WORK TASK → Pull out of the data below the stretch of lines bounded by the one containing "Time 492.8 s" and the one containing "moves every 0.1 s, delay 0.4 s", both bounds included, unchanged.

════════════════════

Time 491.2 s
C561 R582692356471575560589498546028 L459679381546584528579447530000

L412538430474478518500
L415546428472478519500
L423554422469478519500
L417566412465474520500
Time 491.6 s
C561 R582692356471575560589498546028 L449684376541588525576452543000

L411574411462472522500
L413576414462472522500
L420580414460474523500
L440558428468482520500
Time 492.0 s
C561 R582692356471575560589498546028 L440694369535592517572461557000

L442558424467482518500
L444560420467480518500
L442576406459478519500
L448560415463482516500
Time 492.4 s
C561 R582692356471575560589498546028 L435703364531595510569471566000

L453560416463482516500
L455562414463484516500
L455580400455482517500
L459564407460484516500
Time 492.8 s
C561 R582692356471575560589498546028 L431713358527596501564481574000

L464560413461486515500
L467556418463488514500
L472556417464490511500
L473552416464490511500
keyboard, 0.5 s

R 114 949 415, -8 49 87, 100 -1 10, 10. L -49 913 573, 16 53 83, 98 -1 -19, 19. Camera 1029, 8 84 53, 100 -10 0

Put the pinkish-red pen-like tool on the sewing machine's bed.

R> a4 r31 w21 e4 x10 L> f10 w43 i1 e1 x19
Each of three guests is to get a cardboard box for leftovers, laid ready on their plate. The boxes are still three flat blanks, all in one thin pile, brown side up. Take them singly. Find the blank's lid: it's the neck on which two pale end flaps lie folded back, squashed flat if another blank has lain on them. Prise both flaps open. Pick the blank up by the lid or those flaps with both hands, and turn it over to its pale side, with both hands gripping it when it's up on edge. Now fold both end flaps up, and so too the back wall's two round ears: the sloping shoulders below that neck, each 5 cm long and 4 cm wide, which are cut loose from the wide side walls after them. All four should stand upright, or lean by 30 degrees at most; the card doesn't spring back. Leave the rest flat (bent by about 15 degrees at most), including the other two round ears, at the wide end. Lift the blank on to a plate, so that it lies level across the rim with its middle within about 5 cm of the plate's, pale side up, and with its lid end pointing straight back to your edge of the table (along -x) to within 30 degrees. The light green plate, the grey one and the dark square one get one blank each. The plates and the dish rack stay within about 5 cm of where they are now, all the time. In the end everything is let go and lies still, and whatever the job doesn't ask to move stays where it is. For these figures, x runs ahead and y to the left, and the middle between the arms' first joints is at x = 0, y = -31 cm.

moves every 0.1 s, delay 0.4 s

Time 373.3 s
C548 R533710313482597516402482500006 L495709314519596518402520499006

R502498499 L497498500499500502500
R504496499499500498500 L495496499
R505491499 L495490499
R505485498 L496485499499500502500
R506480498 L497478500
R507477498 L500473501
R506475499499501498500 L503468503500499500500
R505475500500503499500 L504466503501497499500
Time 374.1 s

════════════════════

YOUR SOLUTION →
Time 492.8 s
C561 R582692356471575560589498546028 L431713358527596501564481574000

L464560413461486515500
L467556418463488514500
L472556417464490511500
L473552416464490511500
keyboard, 0.5 s

R 114 949 415, -8 49 87, 100 -1 10, 10. L -49 913 573, 16 53 83, 98 -1 -19, 19. Camera 1029, 8 84 53, 100 -10 0

Put the pinkish-red pen-like tool on the sewing machine's bed.

R> a4 r31 w21 e4 x10 L> f10 w43 i1 e1 x19
Each of three guests is to get a cardboard box for leftovers, laid ready on their plate. The boxes are still three flat blanks, all in one thin pile, brown side up. Take them singly. Find the blank's lid: it's the neck on which two pale end flaps lie folded back, squashed flat if another blank has lain on them. Prise both flaps open. Pick the blank up by the lid or those flaps with both hands, and turn it over to its pale side, with both hands gripping it when it's up on edge. Now fold both end flaps up, and so too the back wall's two round ears: the sloping shoulders below that neck, each 5 cm long and 4 cm wide, which are cut loose from the wide side walls after them. All four should stand upright, or lean by 30 degrees at most; the card doesn't spring back. Leave the rest flat (bent by about 15 degrees at most), including the other two round ears, at the wide end. Lift the blank on to a plate, so that it lies level across the rim with its middle within about 5 cm of the plate's, pale side up, and with its lid end pointing straight back to your edge of the table (along -x) to within 30 degrees. The light green plate, the grey one and the dark square one get one blank each. The plates and the dish rack stay within about 5 cm of where they are now, all the time. In the end everything is let go and lies still, and whatever the job doesn't ask to move stays where it is. For these figures, x runs ahead and y to the left, and the middle between the arms' first joints is at x = 0, y = -31 cm.

moves every 0.1 s, delay 0.4 s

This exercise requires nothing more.